The other little pigs finished their supper of sour milk, with some small potatoes which the farmer’s wife threw in to them. Mr. and Mrs. Pig ate a little, and then the farmer, after stopping up the hole where Squinty got out, so no more of the pigs could run away, started off over the fields, calling to his dog.
“Bow wow! Bow wow! Bow wow!” barked Don. That meant, in dog language, “I’ll find Squinty and bring him back.”
Meanwhile Squinty had tried his best to find a way out of the cornfield. But all he did was to walk up one row, and down another. If he had been tall enough to stand up and look over the tops of the corn stalks, he might have seen which way to go, but he was not yet large enough for that.

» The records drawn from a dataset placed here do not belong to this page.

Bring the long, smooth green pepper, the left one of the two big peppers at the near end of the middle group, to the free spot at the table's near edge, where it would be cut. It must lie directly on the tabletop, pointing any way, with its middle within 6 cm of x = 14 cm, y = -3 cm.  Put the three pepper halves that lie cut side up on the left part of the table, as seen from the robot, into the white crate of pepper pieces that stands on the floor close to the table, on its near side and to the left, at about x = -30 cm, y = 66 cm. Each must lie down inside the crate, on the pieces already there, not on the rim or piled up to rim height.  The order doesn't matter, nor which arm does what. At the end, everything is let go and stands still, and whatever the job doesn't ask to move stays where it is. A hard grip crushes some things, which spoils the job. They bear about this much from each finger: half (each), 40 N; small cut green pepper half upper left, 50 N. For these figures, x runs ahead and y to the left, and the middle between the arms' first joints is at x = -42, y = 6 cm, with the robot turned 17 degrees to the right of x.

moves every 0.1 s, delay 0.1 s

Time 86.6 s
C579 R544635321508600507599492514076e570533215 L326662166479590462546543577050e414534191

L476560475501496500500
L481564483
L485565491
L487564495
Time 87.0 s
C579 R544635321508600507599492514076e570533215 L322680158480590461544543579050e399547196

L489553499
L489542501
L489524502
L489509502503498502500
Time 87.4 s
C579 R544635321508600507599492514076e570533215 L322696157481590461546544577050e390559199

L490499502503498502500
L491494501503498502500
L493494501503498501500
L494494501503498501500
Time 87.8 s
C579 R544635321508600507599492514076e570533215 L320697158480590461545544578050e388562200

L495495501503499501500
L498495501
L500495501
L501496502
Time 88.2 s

Pretty soon Squinty looked up, and he saw that the sun was not as bright as it had been. Squinty knew what this meant. The sun was going down, and it would soon be night.
“Oh dear! I wonder if I shall have to stay out all alone in the dark night,” thought poor Squinty. “Oh, I’ll never run away again; never!”
Just then he heard, off through the rows of corn, a dog barking.
“Bow wow! Bow wow! Bow wow!” went the dog.
“Oh, what shall I do? Where shall I hide?” thought Squinty. “A bad dog is after me.”
He ran this way and that, stumbling and falling down. The barking of the dog sounded nearer. Then Squinty heard a man’s voice saying:
“Get after him, Don! Find him! Find that pig!”
“Bow wow!” was the barking answer.
“Ha!” thought Squinty. “Don! That’s the name of the good dog on our farm! I wonder if he is coming after me?”
Just then the farmer, who had been following the tracks left in the soft ground by Squinty’s feet, came to the cornfield. The farmer saw where the pig had been walking between the green rows of corn.